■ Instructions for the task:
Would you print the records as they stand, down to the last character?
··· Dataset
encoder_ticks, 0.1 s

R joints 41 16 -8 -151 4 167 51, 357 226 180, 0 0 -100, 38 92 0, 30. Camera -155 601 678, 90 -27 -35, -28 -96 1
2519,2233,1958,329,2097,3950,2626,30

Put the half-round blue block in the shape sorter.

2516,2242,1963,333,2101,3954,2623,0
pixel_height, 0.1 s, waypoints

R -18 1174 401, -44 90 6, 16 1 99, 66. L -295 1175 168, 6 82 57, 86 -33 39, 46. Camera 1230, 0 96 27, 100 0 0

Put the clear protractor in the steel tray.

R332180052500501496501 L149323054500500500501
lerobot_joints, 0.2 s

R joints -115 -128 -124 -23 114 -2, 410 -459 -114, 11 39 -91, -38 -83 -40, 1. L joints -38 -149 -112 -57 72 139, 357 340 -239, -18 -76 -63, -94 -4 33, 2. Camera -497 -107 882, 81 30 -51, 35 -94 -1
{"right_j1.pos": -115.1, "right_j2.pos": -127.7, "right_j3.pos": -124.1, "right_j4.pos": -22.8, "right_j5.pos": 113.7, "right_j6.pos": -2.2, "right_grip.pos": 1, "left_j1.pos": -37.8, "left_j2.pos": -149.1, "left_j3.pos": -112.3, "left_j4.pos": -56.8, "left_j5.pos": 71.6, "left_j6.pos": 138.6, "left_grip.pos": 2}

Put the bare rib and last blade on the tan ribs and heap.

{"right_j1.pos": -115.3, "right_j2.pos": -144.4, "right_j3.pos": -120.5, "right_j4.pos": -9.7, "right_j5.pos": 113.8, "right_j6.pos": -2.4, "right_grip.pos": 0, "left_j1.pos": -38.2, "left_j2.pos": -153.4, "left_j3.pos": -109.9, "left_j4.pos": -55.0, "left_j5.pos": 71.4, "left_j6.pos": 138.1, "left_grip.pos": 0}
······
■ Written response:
encoder_ticks, 0.1 s

R joints 41 16 -8 -151 4 167 51, 357 226 180, 0 0 -100, 38 92 0, 30. Camera -155 601 678, 90 -27 -35, -28 -96 1
2519,2233,1958,329,2097,3950,2626,30

Put the half-round blue block in the shape sorter.

2516,2242,1963,333,2101,3954,2623,0
pixel_height, 0.1 s, waypoints

R -18 1174 401, -44 90 6, 16 1 99, 66. L -295 1175 168, 6 82 57, 86 -33 39, 46. Camera 1230, 0 96 27, 100 0 0

Put the clear protractor in the steel tray.

R332180052500501496501 L149323054500500500501
lerobot_joints, 0.2 s

R joints -115 -128 -124 -23 114 -2, 410 -459 -114, 11 39 -91, -38 -83 -40, 1. L joints -38 -149 -112 -57 72 139, 357 340 -239, -18 -76 -63, -94 -4 33, 2. Camera -497 -107 882, 81 30 -51, 35 -94 -1
{"right_j1.pos": -115.1, "right_j2.pos": -127.7, "right_j3.pos": -124.1, "right_j4.pos": -22.8, "right_j5.pos": 113.7, "right_j6.pos": -2.2, "right_grip.pos": 1, "left_j1.pos": -37.8, "left_j2.pos": -149.1, "left_j3.pos": -112.3, "left_j4.pos": -56.8, "left_j5.pos": 71.6, "left_j6.pos": 138.6, "left_grip.pos": 2}

Put the bare rib and last blade on the tan ribs and heap.

{"right_j1.pos": -115.3, "right_j2.pos": -144.4, "right_j3.pos": -120.5, "right_j4.pos": -9.7, "right_j5.pos": 113.8, "right_j6.pos": -2.4, "right_grip.pos": 0, "left_j1.pos": -38.2, "left_j2.pos": -153.4, "left_j3.pos": -109.9, "left_j4.pos": -55.0, "left_j5.pos": 71.4, "left_j6.pos": 138.1, "left_grip.pos": 0}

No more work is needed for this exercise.